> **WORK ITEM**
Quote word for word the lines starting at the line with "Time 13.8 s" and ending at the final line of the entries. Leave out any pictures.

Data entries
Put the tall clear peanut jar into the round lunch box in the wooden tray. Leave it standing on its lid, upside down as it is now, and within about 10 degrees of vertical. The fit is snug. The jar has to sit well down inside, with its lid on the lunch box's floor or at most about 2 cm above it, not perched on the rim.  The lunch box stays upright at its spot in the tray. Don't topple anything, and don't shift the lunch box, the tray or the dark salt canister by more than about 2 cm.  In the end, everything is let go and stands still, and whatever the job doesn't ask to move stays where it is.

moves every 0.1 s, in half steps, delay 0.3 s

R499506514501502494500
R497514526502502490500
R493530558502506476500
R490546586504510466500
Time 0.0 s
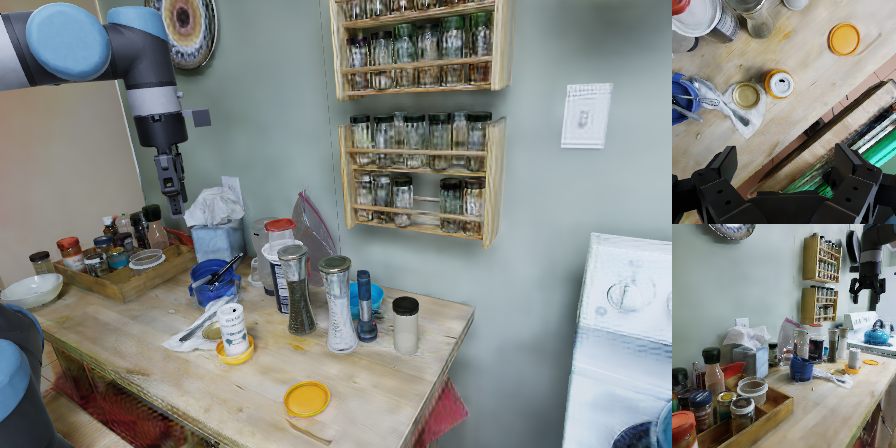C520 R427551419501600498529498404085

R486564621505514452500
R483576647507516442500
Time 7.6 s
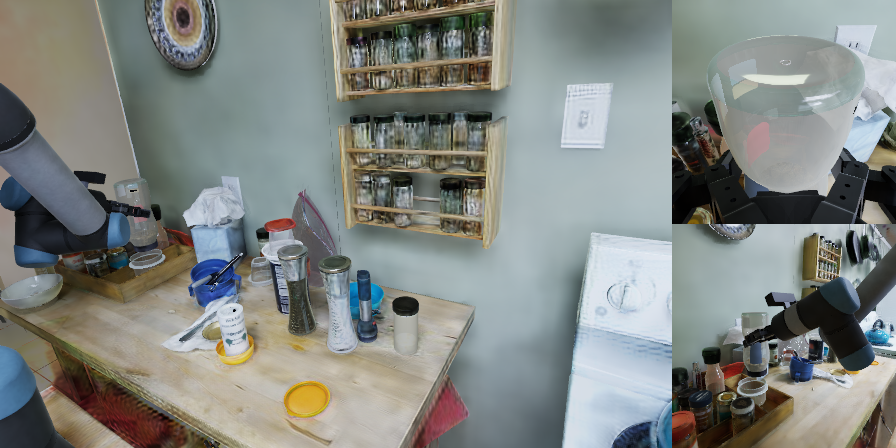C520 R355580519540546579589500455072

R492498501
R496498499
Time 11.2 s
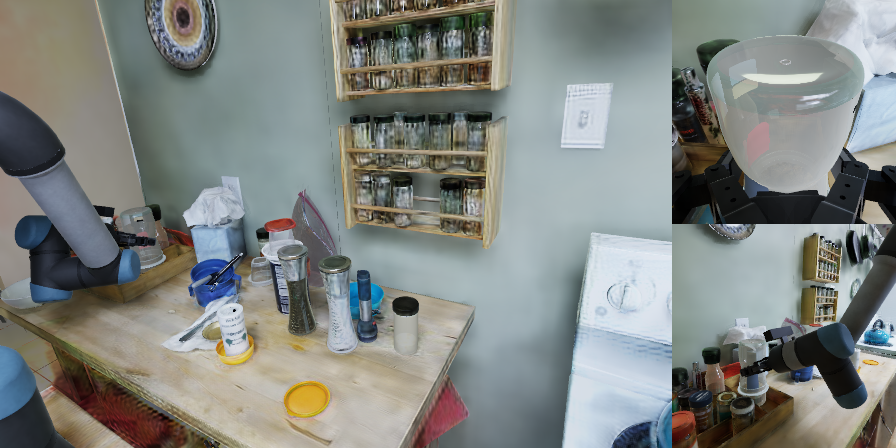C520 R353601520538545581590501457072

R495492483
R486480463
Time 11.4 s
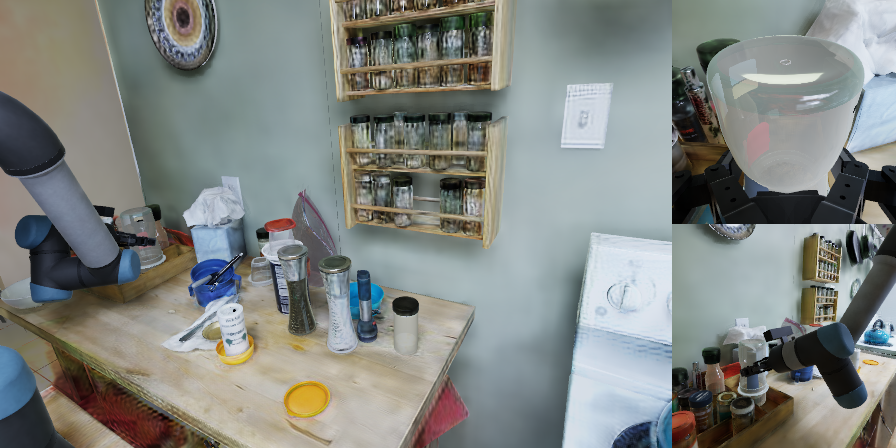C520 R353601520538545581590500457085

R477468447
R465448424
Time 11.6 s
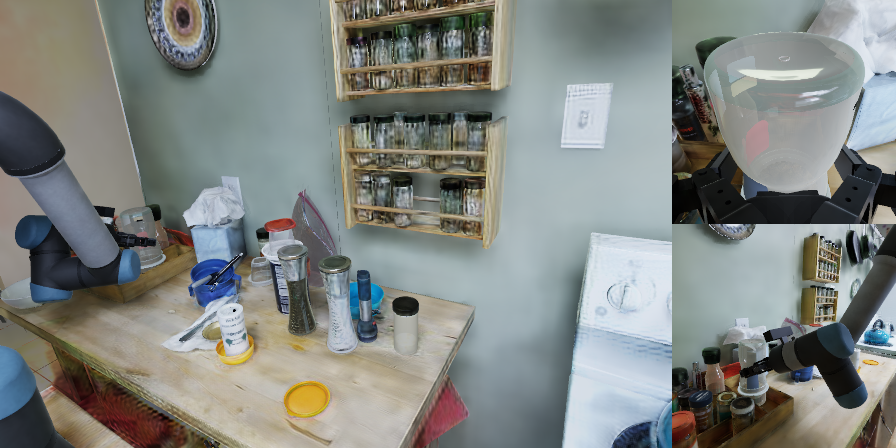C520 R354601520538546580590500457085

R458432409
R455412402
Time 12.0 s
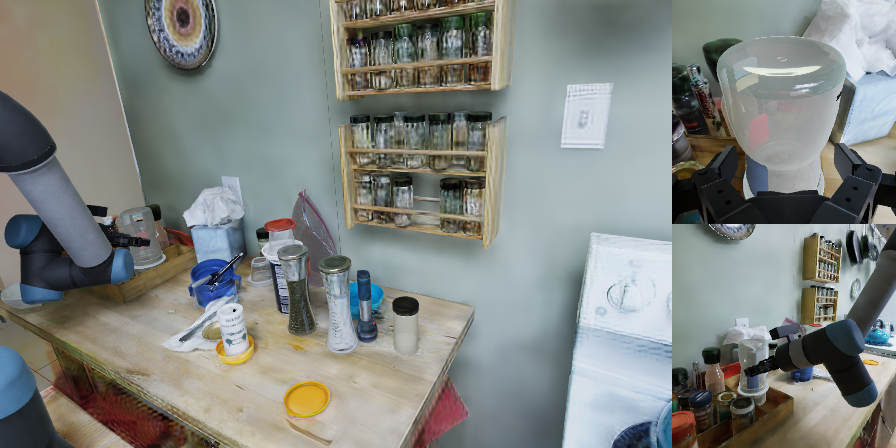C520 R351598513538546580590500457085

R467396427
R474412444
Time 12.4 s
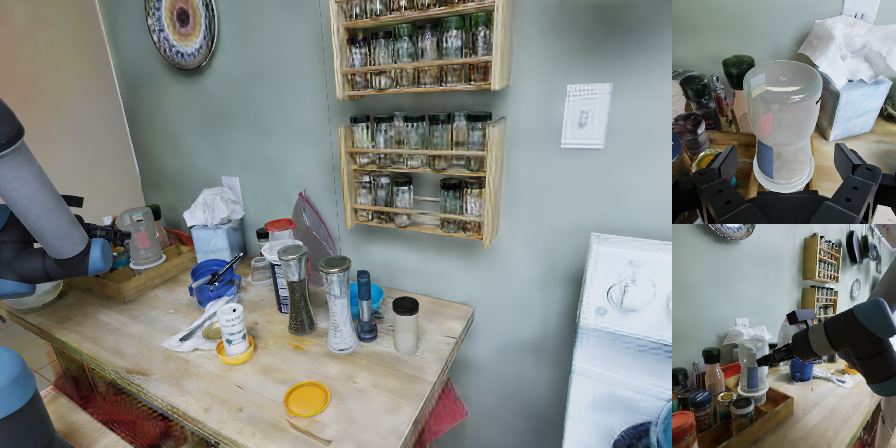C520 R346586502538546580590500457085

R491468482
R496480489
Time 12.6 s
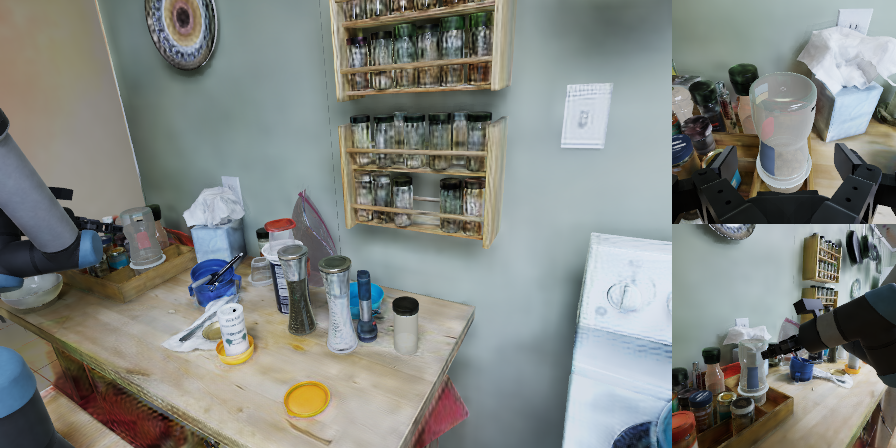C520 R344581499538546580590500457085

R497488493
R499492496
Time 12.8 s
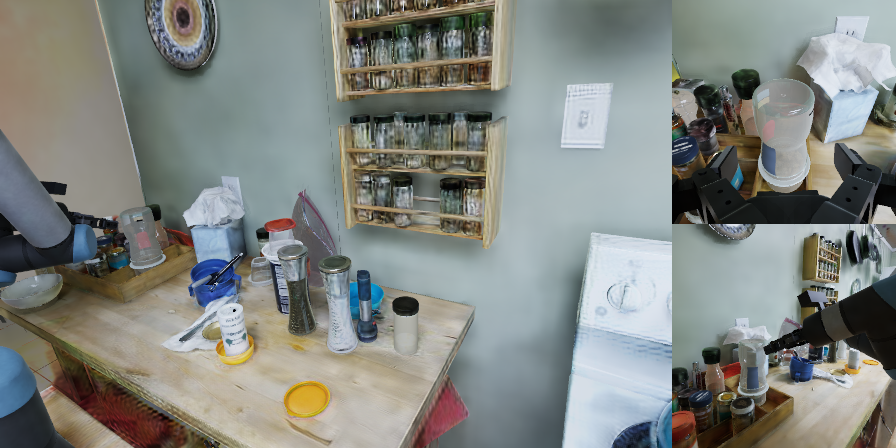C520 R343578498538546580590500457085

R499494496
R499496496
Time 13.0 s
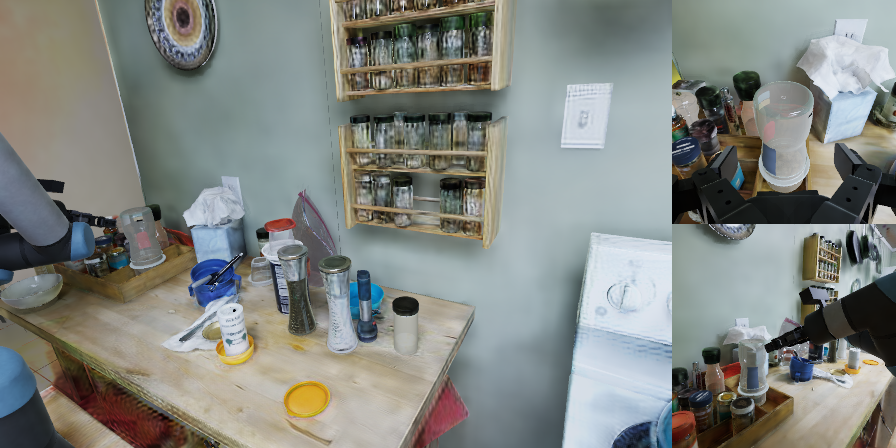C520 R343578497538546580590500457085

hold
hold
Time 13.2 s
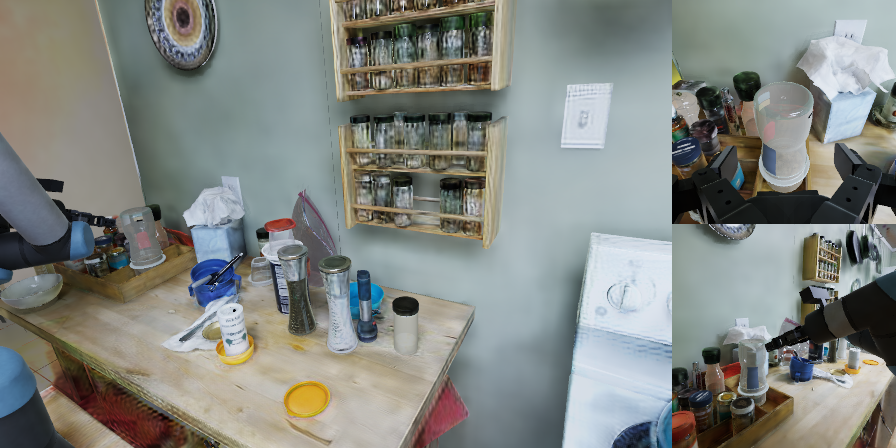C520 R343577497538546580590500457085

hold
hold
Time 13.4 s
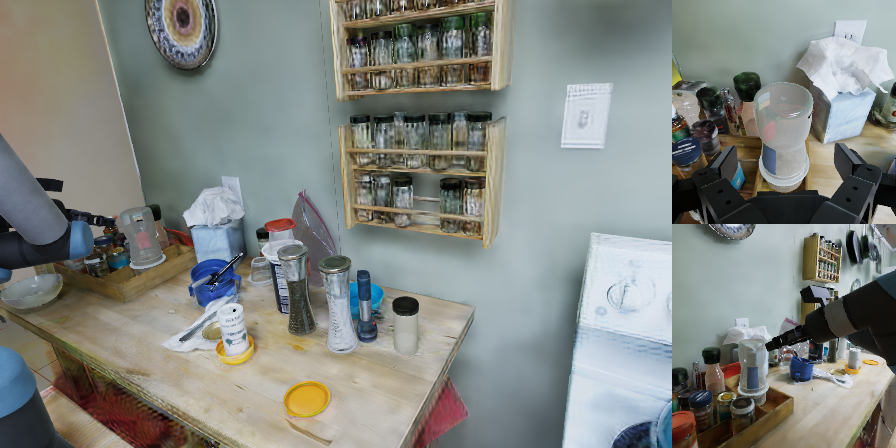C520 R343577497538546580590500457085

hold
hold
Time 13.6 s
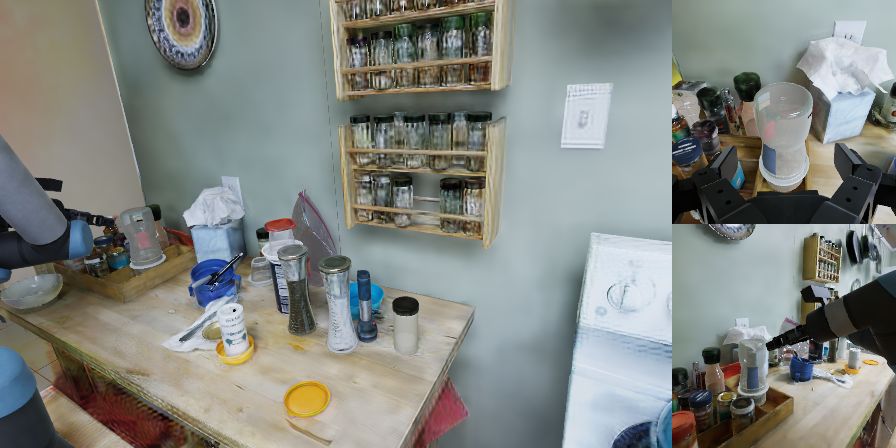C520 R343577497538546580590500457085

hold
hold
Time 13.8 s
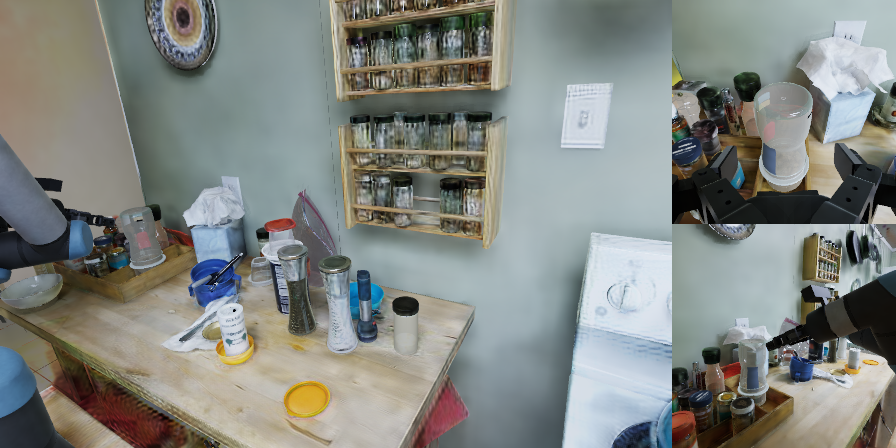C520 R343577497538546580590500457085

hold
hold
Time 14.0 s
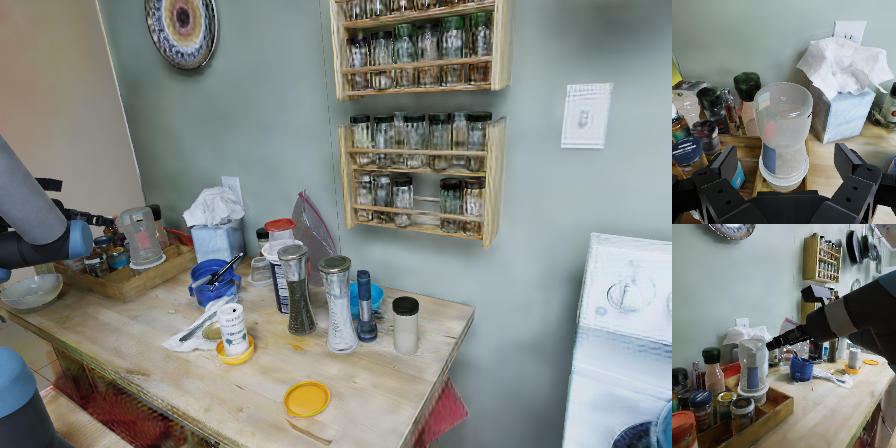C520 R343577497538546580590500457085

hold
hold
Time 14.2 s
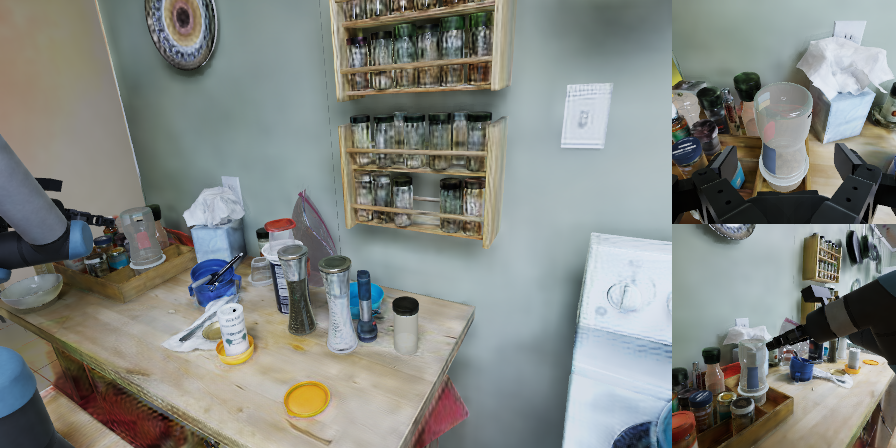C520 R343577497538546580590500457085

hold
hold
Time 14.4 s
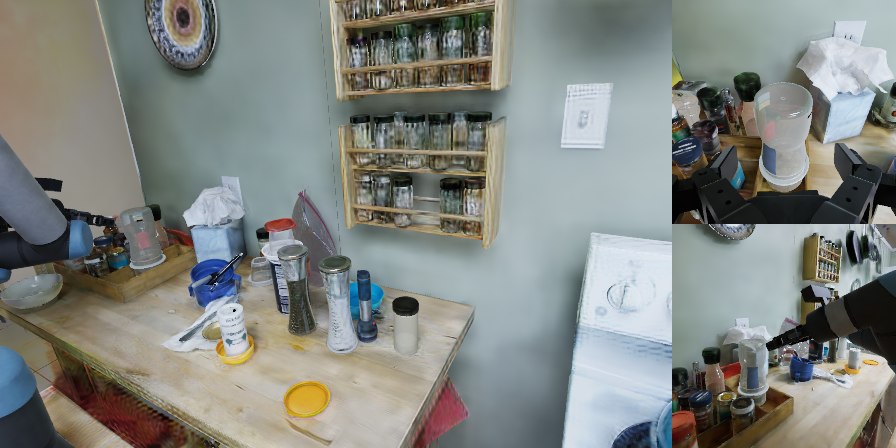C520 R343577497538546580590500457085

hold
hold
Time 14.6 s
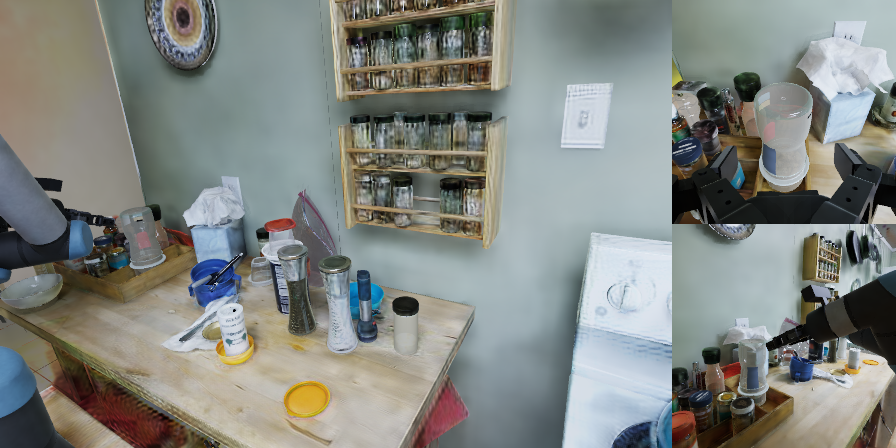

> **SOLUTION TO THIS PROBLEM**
Time 13.8 s
C520 R343577497538546580590500457085

hold
hold
Time 14.0 s
C520 R343577497538546580590500457085

hold
hold
Time 14.2 s
C520 R343577497538546580590500457085

hold
hold
Time 14.4 s
C520 R343577497538546580590500457085

hold
hold
Time 14.6 s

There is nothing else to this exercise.